Course syllabus and organization

Single session

Responsible
Lesson period
Second trimester
Course syllabus
Programme for attending students

I (first module): Introduction. The European concept of privacy between EU and ECHR; The relevant data subjects; Territorial and material scope; Principles and conditions relating to processing of personal data; Rights of the data subject; The Member States' Independent Supervisory Authorities and the European Data Protection Board; Competence, tasks and powers, Remedies and penalties; Transfers of personal data to third countries (non-EU countries); IA and Data protection.

II (second module): Introduction (How to get help when using R,- Data wrangling with dplyr, Automated and reproducible reporting using rmarkdown, Tidy data principles, Project-oriented workflow, Version control, Git, GitHub) Web scraping ( HTML tags, robots.txt; Web scraping, the rvest package, the RCrawler package; XPath, HTTP protocol and URLs (libcurl, RCurl); XML and JSON; Regular expressions). Dealing with APIs (Introduction to (web-service, RESTful) APIs; Basic API flow; Social media APIs; Cloud computing in AWS.


III (third module): The module will begin with a discussion of the challenges presented to social science researchers by Big Data and the increasingly rigorous demands for transparency and open sharing of research data, and outline the considerations which researchers need to keep in mind when designing a data management plan for their project. Next we will introduce a variety of different data management tools, including flat files, local databases, and large-scale cloud storage systems. For each of these we will discuss strengths and weaknesses, and the kinds of data or analysis for which they might be suitable, and students will have an opportunity to try working with them (adding, manipulating and exporting data) in lab sessions, where they will learn the basics of the data specification and query syntaxes (SQL and NoSQL) that are commonly used for these systems. Finally, we will discuss best practices for creating a data management plan that will address considerations such as collaborating with other researchers, ensuring that your valuable data is securely backed up, and allowing you to easily share it publicly when your research is published. The module will conclude with a project in which students will design a data management plan for a hypothetical research project and write a short report justifying the choices they made.

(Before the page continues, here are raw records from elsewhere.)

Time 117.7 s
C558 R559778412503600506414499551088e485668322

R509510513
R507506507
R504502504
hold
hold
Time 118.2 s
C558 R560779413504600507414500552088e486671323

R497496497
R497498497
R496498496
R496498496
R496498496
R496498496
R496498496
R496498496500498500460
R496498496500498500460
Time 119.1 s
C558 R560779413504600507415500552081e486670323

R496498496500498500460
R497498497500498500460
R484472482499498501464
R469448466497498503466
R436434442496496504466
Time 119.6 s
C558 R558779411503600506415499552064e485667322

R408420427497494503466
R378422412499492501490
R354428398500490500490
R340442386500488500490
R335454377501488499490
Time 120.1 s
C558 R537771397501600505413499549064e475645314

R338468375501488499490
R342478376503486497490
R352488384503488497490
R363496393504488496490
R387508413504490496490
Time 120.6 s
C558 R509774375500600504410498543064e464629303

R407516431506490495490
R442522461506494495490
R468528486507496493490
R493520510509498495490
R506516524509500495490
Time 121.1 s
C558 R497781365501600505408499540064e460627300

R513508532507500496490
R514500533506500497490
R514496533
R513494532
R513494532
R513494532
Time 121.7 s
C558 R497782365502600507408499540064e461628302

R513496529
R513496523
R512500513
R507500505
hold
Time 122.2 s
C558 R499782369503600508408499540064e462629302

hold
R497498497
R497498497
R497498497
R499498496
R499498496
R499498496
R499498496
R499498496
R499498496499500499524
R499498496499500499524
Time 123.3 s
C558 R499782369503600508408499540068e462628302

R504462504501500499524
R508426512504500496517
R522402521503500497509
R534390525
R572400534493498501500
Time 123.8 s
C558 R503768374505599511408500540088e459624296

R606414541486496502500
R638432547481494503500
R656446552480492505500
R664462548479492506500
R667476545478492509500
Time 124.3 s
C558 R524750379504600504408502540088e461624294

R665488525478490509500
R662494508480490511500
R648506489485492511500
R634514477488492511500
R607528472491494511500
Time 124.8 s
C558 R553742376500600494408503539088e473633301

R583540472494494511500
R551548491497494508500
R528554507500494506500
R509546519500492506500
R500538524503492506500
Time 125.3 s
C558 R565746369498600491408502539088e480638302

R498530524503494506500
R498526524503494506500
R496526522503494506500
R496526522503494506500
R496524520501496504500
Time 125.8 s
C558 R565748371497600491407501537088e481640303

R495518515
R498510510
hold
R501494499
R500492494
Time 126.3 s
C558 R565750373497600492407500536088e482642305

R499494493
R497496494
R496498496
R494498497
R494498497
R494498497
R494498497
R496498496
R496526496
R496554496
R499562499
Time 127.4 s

Programme for not attending students
I (first module): Introduction. The European concept of privacy between EU and ECHR; The relevant data subjects; Territorial and material scope; Principles and conditions relating to processing of personal data; Rights of the data subject; The Member States' Independent Supervisory Authorities and the European Data Protection Board; Competence, tasks and powers, Remedies and penalties; Transfers of personal data to third countries (non-EU countries); IA and Data protection.

II (second module): Introduction (How to get help when using R,- Data wrangling with dplyr, Automated and reproducible reporting using rmarkdown, Tidy data principles, Project-oriented workflow, Version control, Git, GitHub) Web scraping ( HTML tags, robots.txt; Web scraping, the rvest package, the RCrawler package; XPath, HTTP protocol and URLs (libcurl, RCurl); XML and JSON; Regular expressions). Dealing with APIs (Introduction to (web-service, RESTful) APIs; Basic API flow; Social media APIs; Cloud computing in AWS.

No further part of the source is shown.